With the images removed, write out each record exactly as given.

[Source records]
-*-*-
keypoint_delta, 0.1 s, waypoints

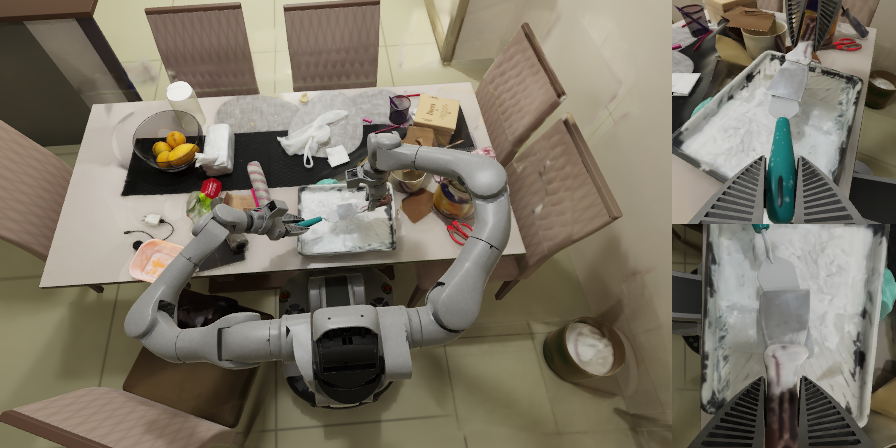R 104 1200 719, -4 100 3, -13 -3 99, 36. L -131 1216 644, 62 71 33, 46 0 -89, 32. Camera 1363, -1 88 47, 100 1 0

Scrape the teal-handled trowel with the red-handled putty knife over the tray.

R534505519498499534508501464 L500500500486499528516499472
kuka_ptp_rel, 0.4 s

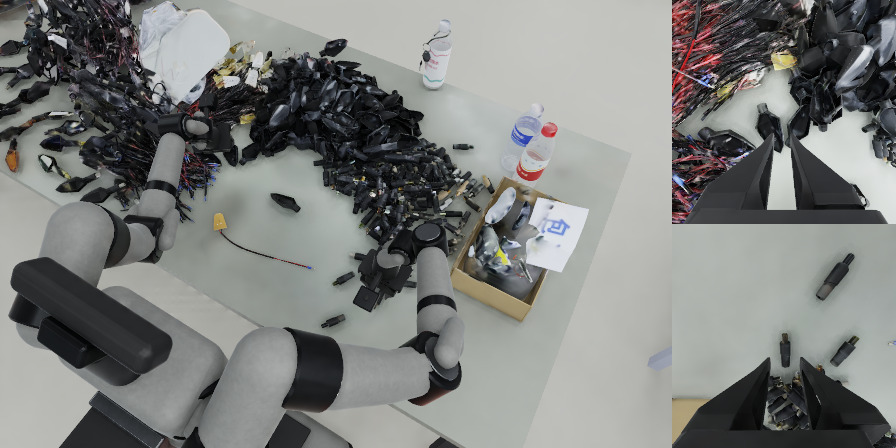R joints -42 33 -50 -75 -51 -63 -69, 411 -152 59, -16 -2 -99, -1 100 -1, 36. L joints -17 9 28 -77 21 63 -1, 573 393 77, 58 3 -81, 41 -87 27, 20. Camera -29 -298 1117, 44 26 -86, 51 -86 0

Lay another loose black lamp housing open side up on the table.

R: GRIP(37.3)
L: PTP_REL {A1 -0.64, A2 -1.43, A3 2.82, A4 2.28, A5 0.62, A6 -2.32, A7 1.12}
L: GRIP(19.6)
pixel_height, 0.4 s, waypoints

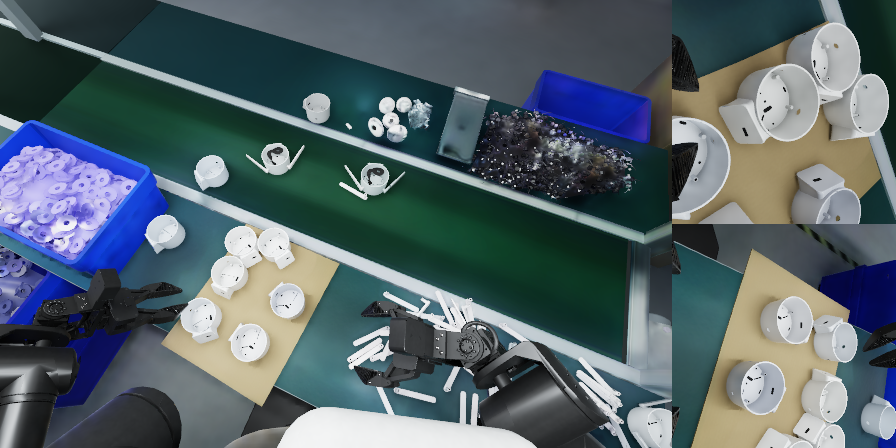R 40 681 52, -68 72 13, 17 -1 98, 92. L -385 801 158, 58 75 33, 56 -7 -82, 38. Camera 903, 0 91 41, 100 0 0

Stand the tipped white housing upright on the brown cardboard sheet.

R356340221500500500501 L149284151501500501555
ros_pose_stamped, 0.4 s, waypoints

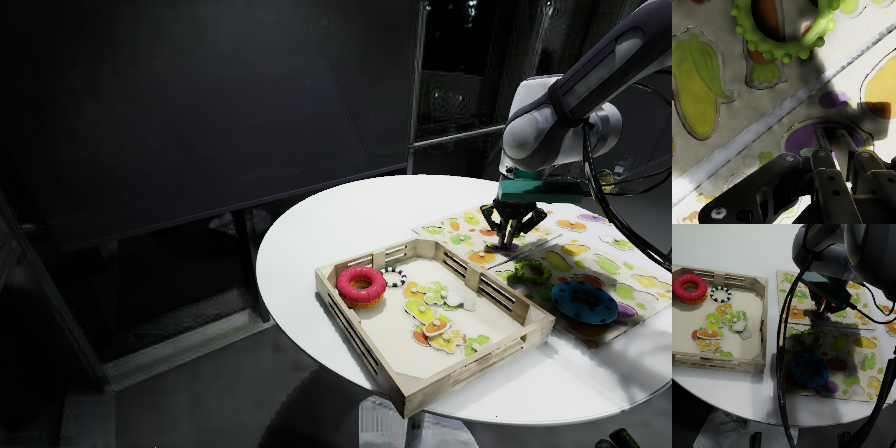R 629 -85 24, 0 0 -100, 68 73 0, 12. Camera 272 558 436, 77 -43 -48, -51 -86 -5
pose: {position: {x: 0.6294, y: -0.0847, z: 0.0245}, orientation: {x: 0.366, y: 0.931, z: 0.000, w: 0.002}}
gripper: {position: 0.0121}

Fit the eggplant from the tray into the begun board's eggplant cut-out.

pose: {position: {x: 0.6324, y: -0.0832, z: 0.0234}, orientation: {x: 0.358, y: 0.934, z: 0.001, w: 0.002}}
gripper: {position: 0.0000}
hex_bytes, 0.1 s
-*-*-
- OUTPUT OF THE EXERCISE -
keypoint_delta, 0.1 s, waypoints

R 104 1200 719, -4 100 3, -13 -3 99, 36. L -131 1216 644, 62 71 33, 46 0 -89, 32. Camera 1363, -1 88 47, 100 1 0

Scrape the teal-handled trowel with the red-handled putty knife over the tray.

R534505519498499534508501464 L500500500486499528516499472
kuka_ptp_rel, 0.4 s

R joints -42 33 -50 -75 -51 -63 -69, 411 -152 59, -16 -2 -99, -1 100 -1, 36. L joints -17 9 28 -77 21 63 -1, 573 393 77, 58 3 -81, 41 -87 27, 20. Camera -29 -298 1117, 44 26 -86, 51 -86 0

Lay another loose black lamp housing open side up on the table.

R: GRIP(37.3)
L: PTP_REL {A1 -0.64, A2 -1.43, A3 2.82, A4 2.28, A5 0.62, A6 -2.32, A7 1.12}
L: GRIP(19.6)
pixel_height, 0.4 s, waypoints

R 40 681 52, -68 72 13, 17 -1 98, 92. L -385 801 158, 58 75 33, 56 -7 -82, 38. Camera 903, 0 91 41, 100 0 0

Stand the tipped white housing upright on the brown cardboard sheet.

R356340221500500500501 L149284151501500501555
ros_pose_stamped, 0.4 s, waypoints

R 629 -85 24, 0 0 -100, 68 73 0, 12. Camera 272 558 436, 77 -43 -48, -51 -86 -5
pose: {position: {x: 0.6294, y: -0.0847, z: 0.0245}, orientation: {x: 0.366, y: 0.931, z: 0.000, w: 0.002}}
gripper: {position: 0.0121}

Fit the eggplant from the tray into the begun board's eggplant cut-out.

pose: {position: {x: 0.6324, y: -0.0832, z: 0.0234}, orientation: {x: 0.358, y: 0.934, z: 0.001, w: 0.002}}
gripper: {position: 0.0000}
hex_bytes, 0.1 s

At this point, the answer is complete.